[SystemSafety] Fwd: Re: How Many Miles of Driving Would It Take to Demonstrate Autonomous Vehicle Reliability?

Mario Gleirscher mario.gleirscher at tum.de
Sat Apr 23 09:02:35 CEST 2016


Dear Les and Phil,

I particularly followed your interesting discussion on autonomous
vehicle validation.

On our opinion here in Munich, at the core of this validation problem we
perceive two challenges:
 1. carefully boiling down the complexity of assumptions we can make on
the loop driver + road-infrastructure + vehicle + driving,
 2. coming up with a largely extended, fast, reasonably conservative but
practical fail-operational strategy (as Phil also stated in his SAE paper).

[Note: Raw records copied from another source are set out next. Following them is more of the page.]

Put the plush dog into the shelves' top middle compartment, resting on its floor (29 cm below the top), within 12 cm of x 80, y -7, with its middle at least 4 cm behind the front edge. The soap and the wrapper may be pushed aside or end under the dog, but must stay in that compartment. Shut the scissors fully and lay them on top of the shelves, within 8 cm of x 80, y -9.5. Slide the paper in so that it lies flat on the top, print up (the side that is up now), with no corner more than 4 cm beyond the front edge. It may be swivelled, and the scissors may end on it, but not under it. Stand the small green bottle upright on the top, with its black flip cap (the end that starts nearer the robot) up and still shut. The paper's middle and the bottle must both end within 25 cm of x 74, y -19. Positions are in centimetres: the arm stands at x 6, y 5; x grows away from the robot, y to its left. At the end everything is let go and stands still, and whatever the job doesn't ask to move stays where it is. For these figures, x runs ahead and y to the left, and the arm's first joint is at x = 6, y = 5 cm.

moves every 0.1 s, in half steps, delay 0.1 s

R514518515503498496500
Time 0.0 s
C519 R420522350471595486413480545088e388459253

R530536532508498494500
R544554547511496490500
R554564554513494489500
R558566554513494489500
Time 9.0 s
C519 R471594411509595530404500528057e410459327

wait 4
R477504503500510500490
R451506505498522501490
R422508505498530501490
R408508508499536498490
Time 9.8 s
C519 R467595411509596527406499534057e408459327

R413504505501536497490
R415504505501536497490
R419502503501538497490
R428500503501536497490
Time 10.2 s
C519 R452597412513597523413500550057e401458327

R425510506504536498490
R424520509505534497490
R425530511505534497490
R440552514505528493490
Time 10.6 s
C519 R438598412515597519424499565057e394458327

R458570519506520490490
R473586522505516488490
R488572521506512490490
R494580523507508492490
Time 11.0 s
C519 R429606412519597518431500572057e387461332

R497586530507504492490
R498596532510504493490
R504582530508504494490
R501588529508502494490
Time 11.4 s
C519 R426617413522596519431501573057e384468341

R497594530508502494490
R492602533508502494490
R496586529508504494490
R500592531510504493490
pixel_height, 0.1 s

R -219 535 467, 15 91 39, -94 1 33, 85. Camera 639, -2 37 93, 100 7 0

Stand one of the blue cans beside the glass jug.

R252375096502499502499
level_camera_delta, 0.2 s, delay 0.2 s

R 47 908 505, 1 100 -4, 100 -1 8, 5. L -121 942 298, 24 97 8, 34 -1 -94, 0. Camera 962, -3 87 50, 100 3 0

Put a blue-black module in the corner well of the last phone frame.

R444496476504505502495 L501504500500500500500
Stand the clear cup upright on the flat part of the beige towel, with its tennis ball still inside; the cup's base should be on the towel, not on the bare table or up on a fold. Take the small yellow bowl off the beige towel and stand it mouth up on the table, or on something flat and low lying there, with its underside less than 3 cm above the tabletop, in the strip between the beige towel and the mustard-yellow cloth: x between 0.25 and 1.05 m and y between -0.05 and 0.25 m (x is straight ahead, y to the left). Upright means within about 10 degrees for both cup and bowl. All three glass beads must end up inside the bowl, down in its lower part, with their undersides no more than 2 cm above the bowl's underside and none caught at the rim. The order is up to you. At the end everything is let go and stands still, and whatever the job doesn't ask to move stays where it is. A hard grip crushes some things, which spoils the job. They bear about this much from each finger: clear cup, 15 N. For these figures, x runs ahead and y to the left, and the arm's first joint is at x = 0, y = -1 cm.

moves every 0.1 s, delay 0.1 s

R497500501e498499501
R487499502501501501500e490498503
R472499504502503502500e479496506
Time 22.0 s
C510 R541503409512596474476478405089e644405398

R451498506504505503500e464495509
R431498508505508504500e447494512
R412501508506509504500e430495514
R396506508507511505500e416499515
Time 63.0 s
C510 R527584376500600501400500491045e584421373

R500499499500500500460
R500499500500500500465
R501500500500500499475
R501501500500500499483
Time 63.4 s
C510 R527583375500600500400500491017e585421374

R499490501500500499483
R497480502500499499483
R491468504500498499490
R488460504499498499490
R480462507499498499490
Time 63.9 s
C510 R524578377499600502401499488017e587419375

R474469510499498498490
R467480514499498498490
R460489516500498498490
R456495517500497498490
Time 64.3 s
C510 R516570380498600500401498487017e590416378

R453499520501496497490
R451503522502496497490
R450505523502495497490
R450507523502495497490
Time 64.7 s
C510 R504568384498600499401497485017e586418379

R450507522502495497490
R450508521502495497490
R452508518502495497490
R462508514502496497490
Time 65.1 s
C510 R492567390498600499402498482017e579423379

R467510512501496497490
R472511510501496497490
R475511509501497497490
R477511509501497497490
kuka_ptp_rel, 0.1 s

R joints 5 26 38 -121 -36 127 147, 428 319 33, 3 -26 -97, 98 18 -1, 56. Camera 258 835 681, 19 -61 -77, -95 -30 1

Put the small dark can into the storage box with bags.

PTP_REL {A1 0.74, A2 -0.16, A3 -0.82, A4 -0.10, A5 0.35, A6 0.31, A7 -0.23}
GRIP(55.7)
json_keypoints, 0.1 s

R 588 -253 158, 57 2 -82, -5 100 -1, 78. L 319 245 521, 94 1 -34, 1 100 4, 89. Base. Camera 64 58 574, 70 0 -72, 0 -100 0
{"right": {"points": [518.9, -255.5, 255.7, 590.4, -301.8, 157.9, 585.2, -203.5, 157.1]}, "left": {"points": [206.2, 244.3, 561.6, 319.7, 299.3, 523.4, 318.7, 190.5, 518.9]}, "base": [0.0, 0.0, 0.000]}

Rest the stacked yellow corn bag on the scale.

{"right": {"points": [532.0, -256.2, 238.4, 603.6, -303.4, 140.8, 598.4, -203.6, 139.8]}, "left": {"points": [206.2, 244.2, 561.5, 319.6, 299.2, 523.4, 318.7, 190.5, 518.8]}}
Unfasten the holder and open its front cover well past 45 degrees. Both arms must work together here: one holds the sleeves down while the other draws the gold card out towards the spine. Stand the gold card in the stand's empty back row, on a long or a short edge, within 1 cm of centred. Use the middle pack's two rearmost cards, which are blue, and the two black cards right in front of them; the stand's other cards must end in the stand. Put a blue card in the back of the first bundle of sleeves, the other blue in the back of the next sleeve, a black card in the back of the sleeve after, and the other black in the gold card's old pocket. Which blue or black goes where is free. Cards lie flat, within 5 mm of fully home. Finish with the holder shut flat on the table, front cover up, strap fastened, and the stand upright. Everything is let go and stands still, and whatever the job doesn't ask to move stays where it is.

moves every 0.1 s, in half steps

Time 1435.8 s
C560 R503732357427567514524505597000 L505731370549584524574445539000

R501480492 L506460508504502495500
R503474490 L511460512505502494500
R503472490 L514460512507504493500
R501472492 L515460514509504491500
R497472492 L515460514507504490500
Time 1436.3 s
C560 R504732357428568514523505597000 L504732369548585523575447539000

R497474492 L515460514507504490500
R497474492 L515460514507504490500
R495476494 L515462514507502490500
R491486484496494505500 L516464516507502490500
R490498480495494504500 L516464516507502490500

We are currently working on 2.:
Fail-operational in the autonomous driving context involves a number of
issues, among them:
 a. figuring out when a failure or, even more important, a combination
of a failure and a situation of low vigilance/operability happens,
 b. designing a sophicated implementation of the monitor/actuator
pattern (to speak in Phils words) to realize fail-operational in the
right moments.

For a. we might think of a statistical observer for the many procedures
and machine learning algorithms as an abstraction, detecting glitches of
low confidence in the sensor subsystems (including extra-vehicle
sensors), low vigilance/operability at the driver side, or, last but not
least, of usual failure modes of vehicle (control) subsystems.

For b. we might think of an (extended) monitor responsible for a. and an
actuator maintaining or bringing the driving process back to the most
immediately reachable fail-operational safe state.

I am not exhaustive in my enumerations, of course. But I hope to have
provided some further insight, and would be glad to get some feedback.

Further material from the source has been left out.